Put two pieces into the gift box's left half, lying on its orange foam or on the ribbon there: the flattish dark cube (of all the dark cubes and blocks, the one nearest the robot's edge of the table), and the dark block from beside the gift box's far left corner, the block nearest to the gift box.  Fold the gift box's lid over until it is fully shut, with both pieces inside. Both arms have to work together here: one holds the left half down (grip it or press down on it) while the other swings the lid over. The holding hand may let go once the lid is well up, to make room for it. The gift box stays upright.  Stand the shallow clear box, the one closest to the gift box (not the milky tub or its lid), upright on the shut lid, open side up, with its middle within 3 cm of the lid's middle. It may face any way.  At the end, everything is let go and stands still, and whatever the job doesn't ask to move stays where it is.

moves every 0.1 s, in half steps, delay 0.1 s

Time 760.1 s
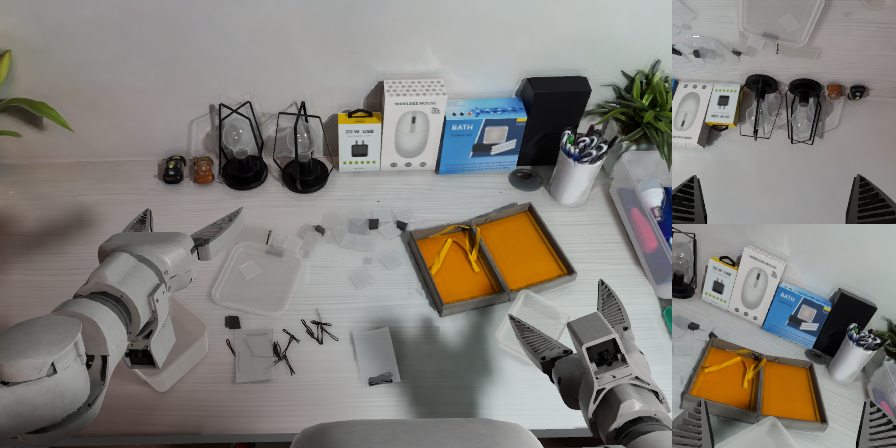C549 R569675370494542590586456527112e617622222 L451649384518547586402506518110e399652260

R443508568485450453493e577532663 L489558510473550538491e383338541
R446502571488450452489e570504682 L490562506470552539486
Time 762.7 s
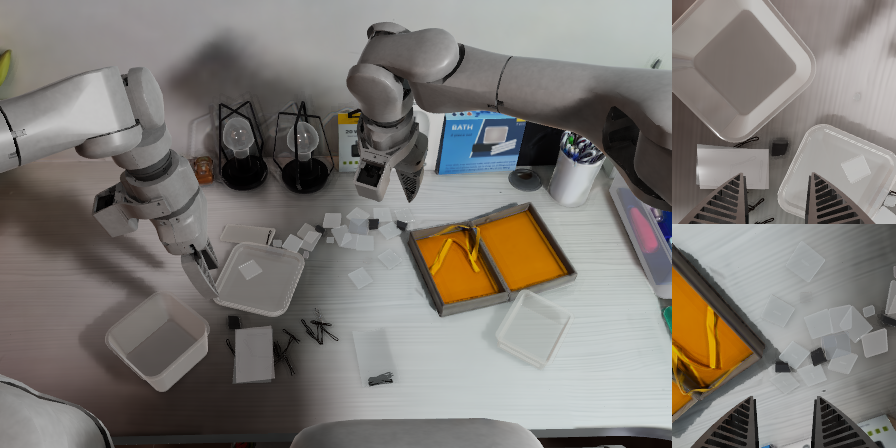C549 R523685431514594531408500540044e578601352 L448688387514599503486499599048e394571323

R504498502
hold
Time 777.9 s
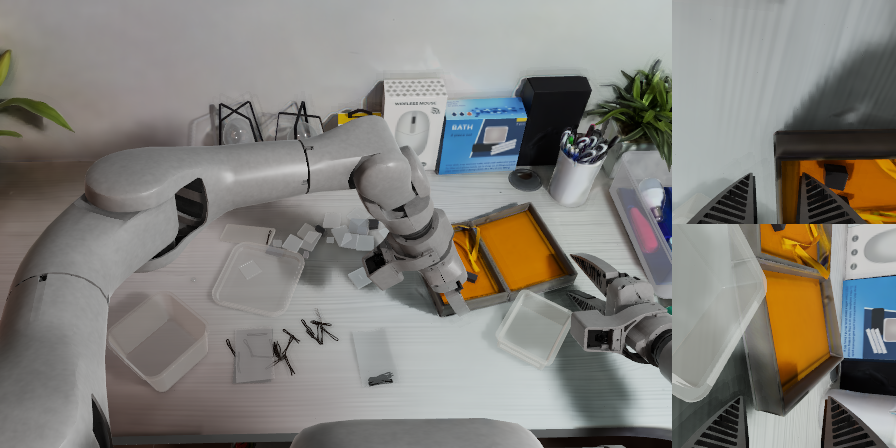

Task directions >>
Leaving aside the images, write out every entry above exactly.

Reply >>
Put two pieces into the gift box's left half, lying on its orange foam or on the ribbon there: the flattish dark cube (of all the dark cubes and blocks, the one nearest the robot's edge of the table), and the dark block from beside the gift box's far left corner, the block nearest to the gift box.  Fold the gift box's lid over until it is fully shut, with both pieces inside. Both arms have to work together here: one holds the left half down (grip it or press down on it) while the other swings the lid over. The holding hand may let go once the lid is well up, to make room for it. The gift box stays upright.  Stand the shallow clear box, the one closest to the gift box (not the milky tub or its lid), upright on the shut lid, open side up, with its middle within 3 cm of the lid's middle. It may face any way.  At the end, everything is let go and stands still, and whatever the job doesn't ask to move stays where it is.

moves every 0.1 s, in half steps, delay 0.1 s

Time 760.1 s
C549 R569675370494542590586456527112e617622222 L451649384518547586402506518110e399652260

R443508568485450453493e577532663 L489558510473550538491e383338541
R446502571488450452489e570504682 L490562506470552539486
Time 762.7 s
C549 R523685431514594531408500540044e578601352 L448688387514599503486499599048e394571323

R504498502
hold
Time 777.9 s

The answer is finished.